Assim termina a entrevista feita a Helena Dias, autora vilameanense do livro Autismo, O amor tudo vence. Trata-se de uma desafiante e extraordinária viagem, uma narrativa em primeira pessoa, no sentido de acompanhar e entender um ser diferente que surgiu na sua vida – o seu filho autista.

Jornal de Vila Meã – QUEM É A HELENA DIAS?
HELENA DIAS – Sou fruto da vivência e das experiências que tive ao longo da vida.
Considero-me uma pessoa humilde, simples, objetiva, organizada, positiva, ligada aos valores humanos e à família e tenho um grande senso de justiça que muitas vezes me prejudica.

Também sou ligada à espiritualidade, acredito que nada acontece por acaso e que tudo é um aprendizado, uma forma de crescermos enquanto pessoas e evoluirmos como seres humanos, daí não ter a menor dúvida de que tudo o que damos volta para nós.

Abomino mentiras, chantagem, manipulação, violência e pessoas que prejudicam a minha estabilidade familiar.

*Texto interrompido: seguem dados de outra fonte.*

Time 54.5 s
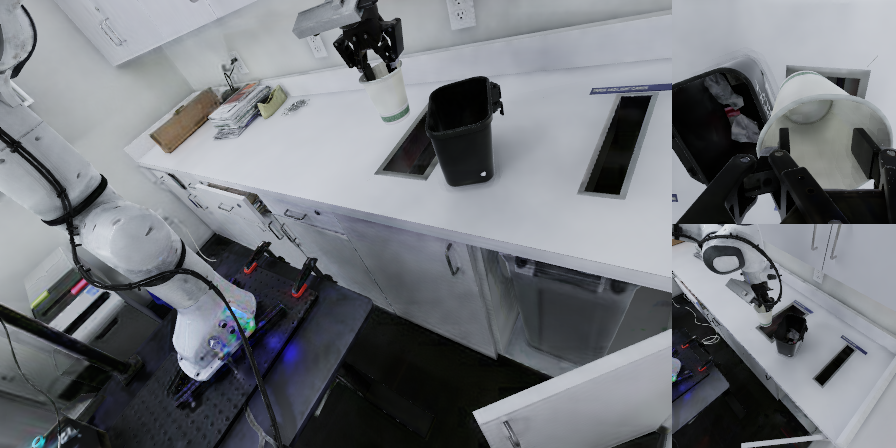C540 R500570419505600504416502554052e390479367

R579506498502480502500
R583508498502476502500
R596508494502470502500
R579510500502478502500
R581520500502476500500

JV – COMO É QUE A IDEIA DE ESCREVER UM LIVRO COMO ESTE SURGIU NA SUA VIDA?
HD – Depois de o meu filho Duarte ser diagnosticado com o Transtorno do Espetro do Autismo (TEA) e de eu e o meu marido termos enfrentado muitas dificuldades, obstáculos, falsos julgamentos e aprendido a viver de um modo diferente, senti vontade de ajudar outras famílias que estivessem a passar pelo que passámos.

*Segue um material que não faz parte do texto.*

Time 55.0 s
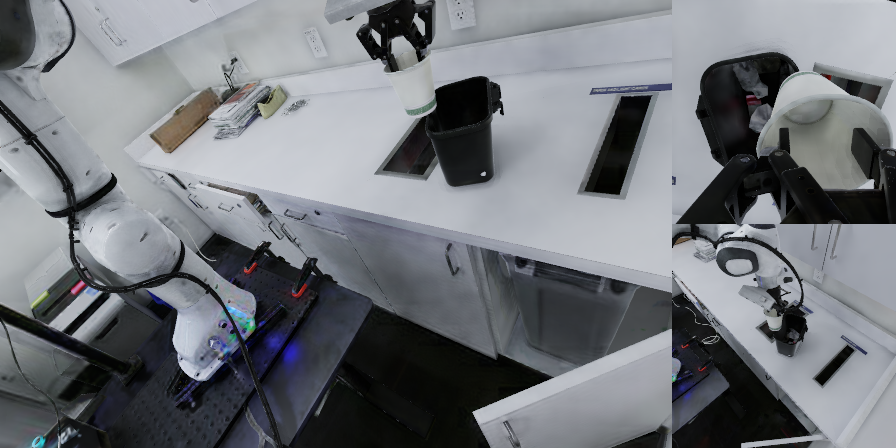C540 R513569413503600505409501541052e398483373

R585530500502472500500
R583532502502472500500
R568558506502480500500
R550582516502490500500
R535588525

O objetivo era encorajar esses pais a nunca desistirem de lutar, pois os resultados surgem sempre que existe intenção, vontade, empenho e amor.

Não é um caminho fácil, é uma luta desigual, mas não é o “fim do mundo”, acredito que estes seres especiais nasceram para nos ensinar o verdadeiro significado das coisas realmente importantes.

Entretanto comecei a partilhar nas minhas redes sociais as pequenas, mas grandes vitórias que íamos tendo com o nosso filho e rapidamente comecei a ter reações. Começaram as mensagens e telefonemas, algumas mães atípicas simplesmente partilhavam o seu testemunho, outras pediam conselhos e outras felicitavam-me pelas partilhas.

Achei que estava a fazer o certo, até que um dia fui desafiada a escrever um livro, gostei da ideia e coloquei-a em prática.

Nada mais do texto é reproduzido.